1.09.2007

Wired Article on Dakar Rally

Geeky Hot Rodder Takes On Dakar

By Jennifer Kahn
02:00 AM Jan, 05, 2007


LAS VEGAS -- Ronn Bailey's practice car has no windshield. This has been a problem twice: once when the car drove through a swarm of bees, and again when, coming over a low rise, it overtook a startled flock of birds.

At first, I find this troubling. But as we push 100 across the ditch- and boulder-filled south Nevada desert, it becomes clear that there are more pressing things to worry about.

"The rocks are what will get you. You have to learn to spot them," Bailey shouts, wrenching the steering wheel as we clear a four-foot gully. "And they can be hidden! Behind bushes! There's a rock!" He points so suddenly that the car dives sideways and sags frighteningly on its suspension.

I am, in that moment, extremely aware of my neck, which feels as thin and fragile as a daisy stem. "Do you see how focused I am?" Bailey demands. "You've got to keep your focus every second when you're driving. Chess is good practice." I ask Bailey if he plays chess. He says no.

As preparation for the upcoming Dakar Rally -- the venerable 5,400-mile off-road race from Europe to Senegal by way of the Sahara Desert -- Bailey is training now in the desert outside of Las Vegas.

As CEO of Vanguard Integrity Professionals, a Las Vegas-based company that develops security software for major corporate mainframes, Bailey is a strange entry to the world's most dangerous race. Squat and potbellied, with deeply recessed eyes and a ginger pompadour brushed so that he appears to be standing in a permanent high wind, Bailey looks less like a race-car driver than a retired Vegas emcee.
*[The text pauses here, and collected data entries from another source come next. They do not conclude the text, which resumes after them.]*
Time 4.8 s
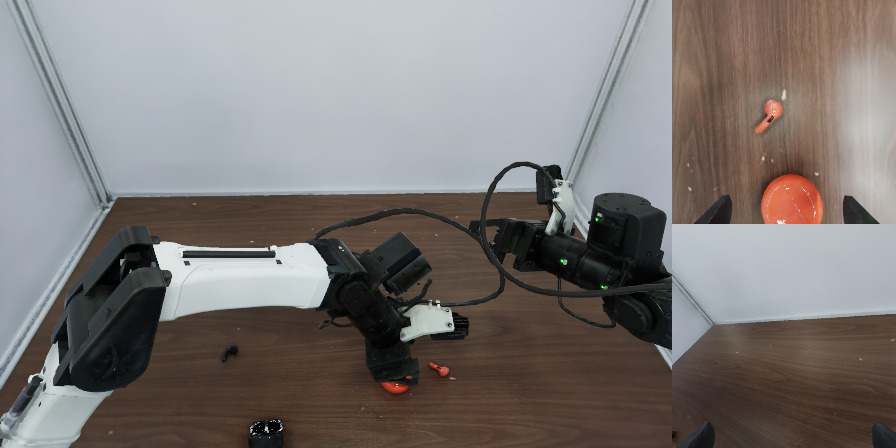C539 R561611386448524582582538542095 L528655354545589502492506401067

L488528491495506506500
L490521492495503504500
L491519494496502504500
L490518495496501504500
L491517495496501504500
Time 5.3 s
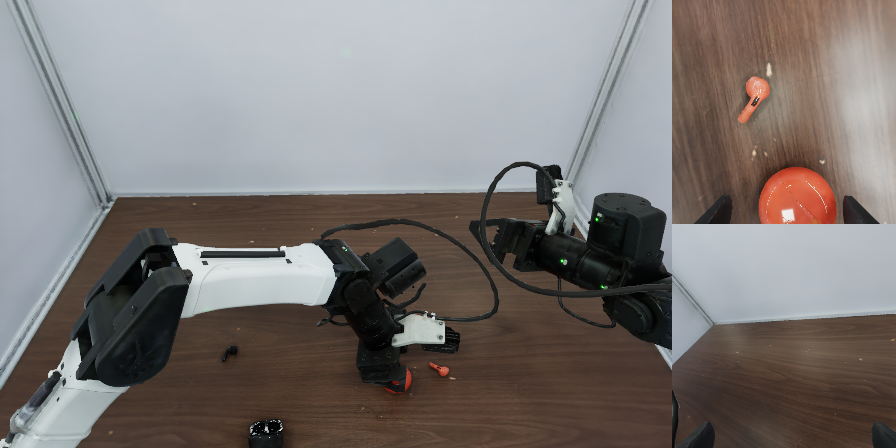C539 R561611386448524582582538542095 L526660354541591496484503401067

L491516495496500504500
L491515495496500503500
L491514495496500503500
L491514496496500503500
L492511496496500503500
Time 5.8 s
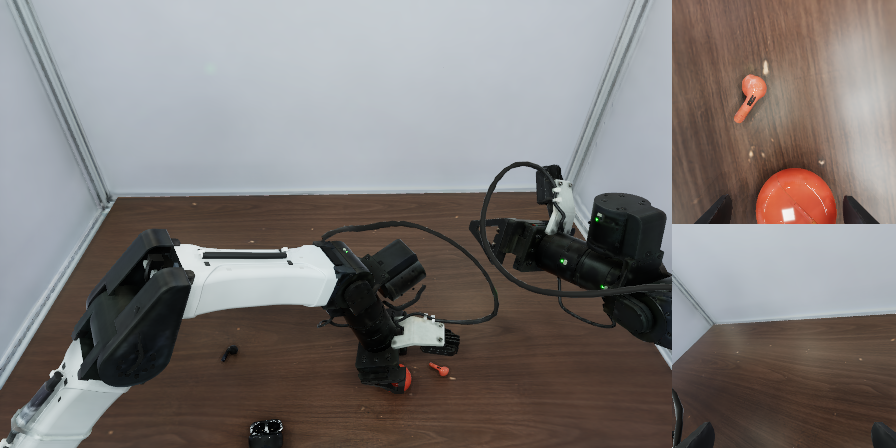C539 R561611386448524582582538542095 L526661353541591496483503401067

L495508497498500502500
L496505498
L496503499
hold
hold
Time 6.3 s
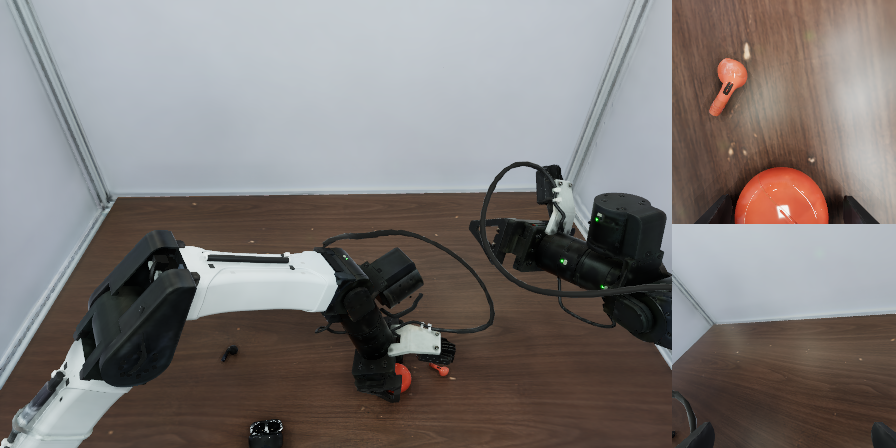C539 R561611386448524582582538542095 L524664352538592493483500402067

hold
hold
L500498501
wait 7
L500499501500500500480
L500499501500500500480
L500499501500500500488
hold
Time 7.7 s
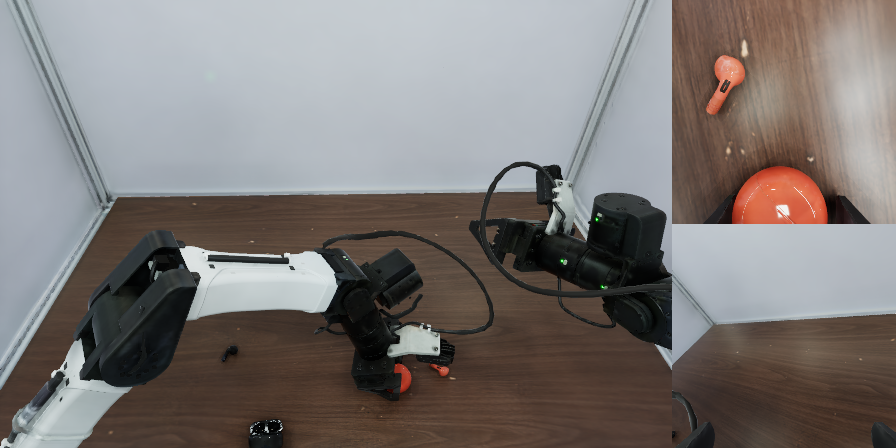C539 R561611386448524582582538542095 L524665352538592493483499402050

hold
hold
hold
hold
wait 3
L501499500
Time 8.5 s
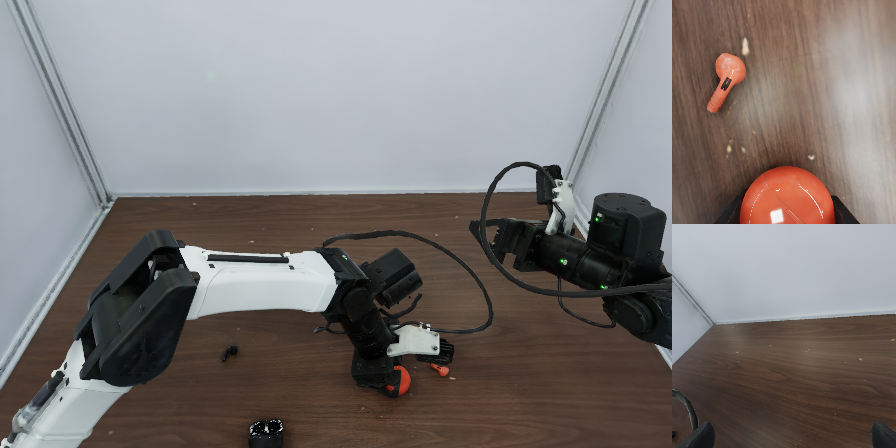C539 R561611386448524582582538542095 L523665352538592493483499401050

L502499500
At 57 he is one of the older competitors entered in the 2007 rally. "I have a unique problem," he admits at one point. "Five days into the race, my damn hands swell up." He flexes his fingers slightly to show just how little they can bend. "I can't even hold a cup of coffee."

Today he's taking me for a practice run in his test car: a scrawny off-road buggy with splayed tires and a racer's engine. It's not the rig he'll use in the race (he doesn't want to wreck that one) but it handles the same.

"Dakar is the ultimate race in the world," he says, smoking serial cigarettes with the fidgety energy of someone understimulated. "It's like driving from L.A. to New York, turning around and coming back, then turning around again and driving to Denver -- all off road. Nothing else comes close to it in magnitude."

This year's race, which begins Jan. 6, opens with a traverse of the snowbound Atlas Mountains in Morocco, descends into a thousand-mile crossing of the Sahara, reemerges in Mali, and finally turns west for a homestretch race across the savannah into the Senegalese capital, Dakar.

It's a brutal tour. Created in 1979, after the French racer Thierry Sabine got lost in the desert, the two-week stage race navigates remote terrain via a written book of directions and a GPS crippled to function solely as a compass. (To prevent shortcuts, the route is tagged with hidden GPS waypoints that appear only when the driver gets within a radius of three miles.)